Note: by setting HUPCL in the 2nd and 3rd fields of the /etc/gettydefs entries corresponding to the login port in question, the administrator can cause the line to hang up after this exit.  Hanging up forces the outsider to make another call which will cause further delay, make the attempt more noticeable, and will help flag the perpetrator’s phone bill.  Alternately, holding the line up and letting him repeatedly go through the init-login-exit33 sequence may allow the call to be traced once the exit33 has alerted the security officer.  The appropriate action depends on your local security action plan. 

customized login options

Certain features of login can be controlled by the system administrator using the file /etc/default/login.  This file is most effective in CX/UX systems; it should probably not be used (i.e., it may be removed) in CX/SX systems because it would tend only to weaken the secure environment.  The administrator may set the following options:

CONSOLE the name of the terminal to which to restrict root logins, usually /dev/console. 

TIMEOUT The number of seconds during which to allow a login attempt before disconnecting (between 30 seconds and 15 minutes). 

ALTSHELL “YES” to to allow a non-standard shell name to be the value of the SHELL environment variable. 

PASSREQ “YES” to require all users to have passwords. 

ULIMIT A limit on the user’s file sizes. 

UMASK An initial umask(2) value. 

PATH An initial value for the PATH environment variable. 

SUPATH An initial value for the PATH environment variable if the user is the superuser. 

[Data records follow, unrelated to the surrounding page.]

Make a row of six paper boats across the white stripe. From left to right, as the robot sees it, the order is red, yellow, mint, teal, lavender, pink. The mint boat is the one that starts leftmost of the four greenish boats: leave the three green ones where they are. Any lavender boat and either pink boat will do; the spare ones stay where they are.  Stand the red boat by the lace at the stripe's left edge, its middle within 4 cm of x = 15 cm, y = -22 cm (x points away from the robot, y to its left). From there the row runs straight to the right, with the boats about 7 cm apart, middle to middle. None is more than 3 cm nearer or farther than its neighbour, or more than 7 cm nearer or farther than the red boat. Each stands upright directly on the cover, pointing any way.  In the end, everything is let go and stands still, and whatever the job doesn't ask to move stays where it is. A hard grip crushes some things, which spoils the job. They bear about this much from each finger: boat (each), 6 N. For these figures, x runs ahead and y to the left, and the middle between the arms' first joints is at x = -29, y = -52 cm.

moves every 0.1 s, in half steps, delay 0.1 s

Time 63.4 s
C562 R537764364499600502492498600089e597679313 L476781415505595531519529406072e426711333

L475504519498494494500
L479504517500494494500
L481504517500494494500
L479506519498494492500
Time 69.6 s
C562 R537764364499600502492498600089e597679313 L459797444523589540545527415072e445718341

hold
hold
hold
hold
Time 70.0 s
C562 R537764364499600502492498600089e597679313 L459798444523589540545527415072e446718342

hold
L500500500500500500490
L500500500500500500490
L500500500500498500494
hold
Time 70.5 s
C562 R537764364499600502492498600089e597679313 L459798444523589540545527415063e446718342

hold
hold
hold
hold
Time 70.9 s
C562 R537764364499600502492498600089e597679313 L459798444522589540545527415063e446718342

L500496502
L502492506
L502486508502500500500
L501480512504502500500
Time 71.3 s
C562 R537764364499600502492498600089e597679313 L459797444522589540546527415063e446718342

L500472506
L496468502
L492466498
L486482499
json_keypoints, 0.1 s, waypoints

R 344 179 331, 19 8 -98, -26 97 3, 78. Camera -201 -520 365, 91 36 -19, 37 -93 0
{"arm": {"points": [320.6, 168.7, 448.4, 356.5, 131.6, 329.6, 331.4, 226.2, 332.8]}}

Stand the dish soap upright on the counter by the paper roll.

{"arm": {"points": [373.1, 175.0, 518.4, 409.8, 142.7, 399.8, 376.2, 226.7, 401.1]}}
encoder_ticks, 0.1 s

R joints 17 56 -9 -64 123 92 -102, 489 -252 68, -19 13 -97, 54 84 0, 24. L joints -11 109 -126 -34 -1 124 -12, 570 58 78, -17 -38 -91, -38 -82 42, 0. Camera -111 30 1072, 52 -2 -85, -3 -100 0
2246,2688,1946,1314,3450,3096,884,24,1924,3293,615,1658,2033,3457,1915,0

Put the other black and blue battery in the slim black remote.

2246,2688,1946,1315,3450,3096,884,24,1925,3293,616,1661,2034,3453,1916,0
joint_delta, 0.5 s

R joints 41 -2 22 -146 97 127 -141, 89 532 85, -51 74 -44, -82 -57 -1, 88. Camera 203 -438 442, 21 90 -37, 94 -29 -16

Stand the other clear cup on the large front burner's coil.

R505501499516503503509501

TIMEZONE An initial timezone specification for the TZ environment variable. 

FILES

/etc/utmp accounting

/etc/wtmp accounting

/usr/mail/your-name mailbox for user your-name

/etc/motd message-of-the-day

/etc/nologin stops logins

/etc/passwd password file

/etc/default/login login options

/etc/profile system profile

.profile user’s login profile

/mls/passwd CX/SX password file

/mls/group CX/SX group file

SEE ALSO

getty(1M), mail(1), newgrp(1), sh(1), su(1). 
passwd(4), profile(4), environ(5) in the CX/UX Programmer’s Reference Manual. 
shutdown(1M) in the CX/UX Administrator’s Reference Manual. 

DIAGNOSTICS

Login incorrect if the user name or the password cannot be matched. 
No shell, Cannot open /etc/passwd, or Unable to change directory: consult a CX/UX system programming counselor. 
No utmp entry. You must exec "login" from the lowest level "sh". if you attempted to execute login as a command without using the shell’s exec internal command or from other than the initial shell. 
Login as root not allowed.  Login as yourself and su to root. if you attempted to login as root on a CX/SX system. 

BUGS

An undocumented option, −r is used by the remote login server, rlogind(1M) to force login to enter into an initial connection protocol. 

Another undocumented option, −h is used by the telnetd(1M) server to force login to enter into an initial connection protocol. 

An automatic procedure should be developed to quickly alert the security officer of excessive failed login attempts. 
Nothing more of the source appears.